For those who follow me on Twitter, or have visited my twitter page, you’ll know that I refer to myself quite realistically as a “Wannabe T.V. Critic.” This is the wonder of the internet: through sheer productivity and a few karmic turns of fate, I have managed to fall into a routine that is both personally satisfying and, I hope, something that adds to the internet’s critical discourse of television.

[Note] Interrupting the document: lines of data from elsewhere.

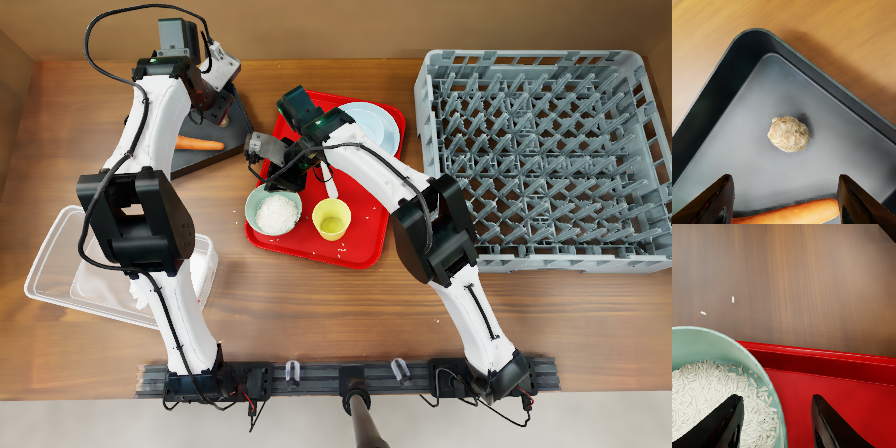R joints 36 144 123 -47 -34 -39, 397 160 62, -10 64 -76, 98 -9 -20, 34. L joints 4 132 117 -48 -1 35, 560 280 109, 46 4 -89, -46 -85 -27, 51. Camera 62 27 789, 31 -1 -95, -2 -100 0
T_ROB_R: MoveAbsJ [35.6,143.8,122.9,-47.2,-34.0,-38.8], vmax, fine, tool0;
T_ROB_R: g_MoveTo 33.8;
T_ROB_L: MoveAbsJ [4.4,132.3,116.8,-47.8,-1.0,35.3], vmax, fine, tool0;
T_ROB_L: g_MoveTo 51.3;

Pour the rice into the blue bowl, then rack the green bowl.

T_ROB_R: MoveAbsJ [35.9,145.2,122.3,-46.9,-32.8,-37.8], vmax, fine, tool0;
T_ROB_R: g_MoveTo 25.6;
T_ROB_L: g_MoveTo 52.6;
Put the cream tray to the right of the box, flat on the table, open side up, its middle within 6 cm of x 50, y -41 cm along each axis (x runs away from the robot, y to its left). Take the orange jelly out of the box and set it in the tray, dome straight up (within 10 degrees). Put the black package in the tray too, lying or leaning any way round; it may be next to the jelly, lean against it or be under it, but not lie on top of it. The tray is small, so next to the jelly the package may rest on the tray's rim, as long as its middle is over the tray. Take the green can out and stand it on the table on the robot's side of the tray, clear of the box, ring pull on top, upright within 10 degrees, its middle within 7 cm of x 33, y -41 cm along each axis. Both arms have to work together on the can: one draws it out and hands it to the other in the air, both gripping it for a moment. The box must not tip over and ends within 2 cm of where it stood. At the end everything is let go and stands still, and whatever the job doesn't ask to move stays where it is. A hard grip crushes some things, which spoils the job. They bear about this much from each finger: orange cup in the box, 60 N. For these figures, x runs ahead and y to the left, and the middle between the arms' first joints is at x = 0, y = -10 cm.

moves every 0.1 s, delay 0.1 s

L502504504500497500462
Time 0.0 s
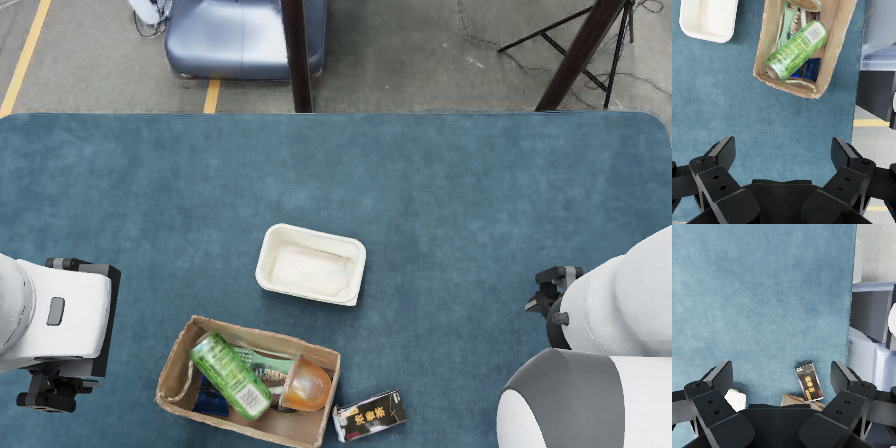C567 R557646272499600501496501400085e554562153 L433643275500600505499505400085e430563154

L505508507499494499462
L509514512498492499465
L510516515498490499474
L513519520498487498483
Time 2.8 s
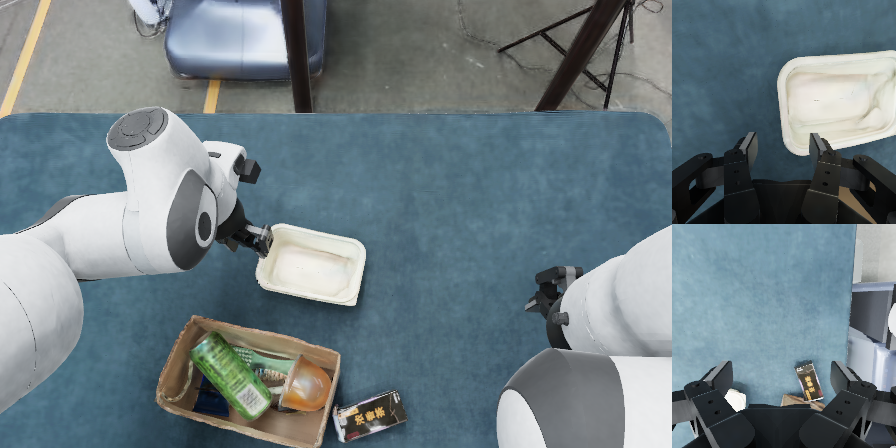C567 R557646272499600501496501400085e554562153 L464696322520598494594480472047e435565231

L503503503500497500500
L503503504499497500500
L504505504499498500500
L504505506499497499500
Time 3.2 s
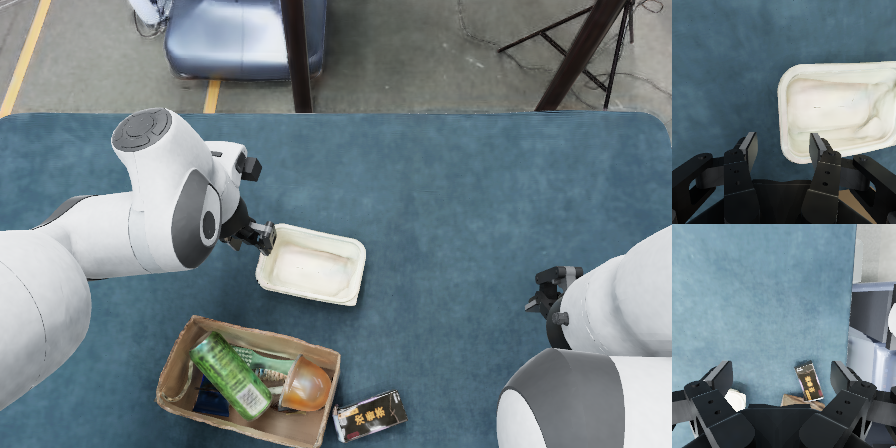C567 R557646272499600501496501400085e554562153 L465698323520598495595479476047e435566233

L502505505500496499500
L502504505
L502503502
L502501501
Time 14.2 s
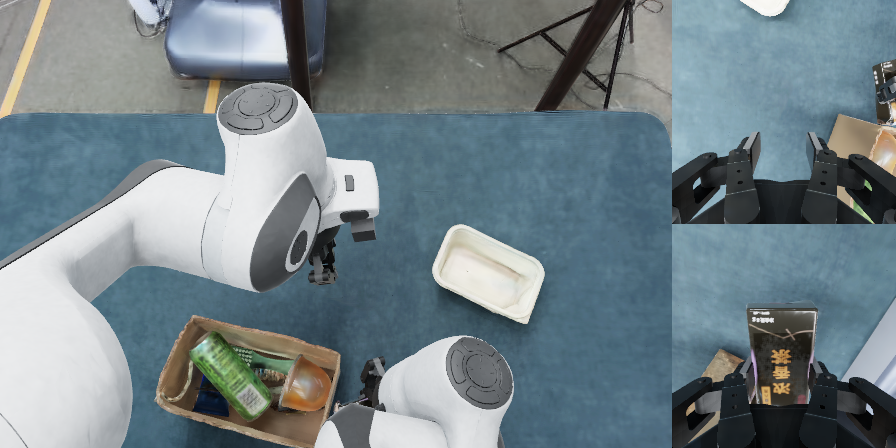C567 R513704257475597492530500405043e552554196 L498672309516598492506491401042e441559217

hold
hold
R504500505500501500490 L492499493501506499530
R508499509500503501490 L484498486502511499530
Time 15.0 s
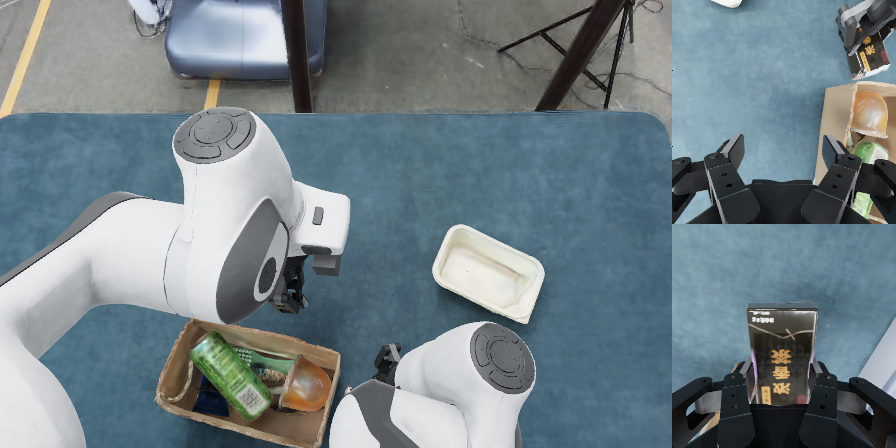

This week has been a reminder of both how those turns of fate have manifested themselves and how much I enjoy doing this. Since I’ve started appearing on the /Filmcast, with the gang of Dave, Devindra and Adam who I quite incidentally teamed up with in their podcasting days before the big time, I’ve found another outlet for discussing television. Both on the podcast and (perhaps most importantly) through the chat room, I have been able to meet some great people and have some really great discussions.

Ultimately, though, Monday night’s /Filmcast was the one that will likely always stick out in my mind. It was what I would refer to as an exorcism: a chance for the /Filmcast to get everything it needed to say about a certain HBO drama series which is highly critically acclaimed, unduly underappreciated by the Emmy Awards, a personal favourite show of every member of the /Filmcast, and the show that enraptured me this past summer.

The show is The Wire, and what began as a germ of an idea suggested by a few readers ballooned into an epic 3 1/2 ode to the series that should have changed the face of television and instead only raised the standards by which we rate shows which come after it and fail to pick up on what made it such an amazing feat from David Simon and Ed Burns. And if you don’t believe us, consider that we spent 3 1/2 hours and both never ran out of things to say and, worst of all, barely scratched the surface with certain characters and events. Recording the podcast, and preparing for it ahead of time, was a reminder just what the show accomplished, and being able to revisit that was going to be a lot of fun.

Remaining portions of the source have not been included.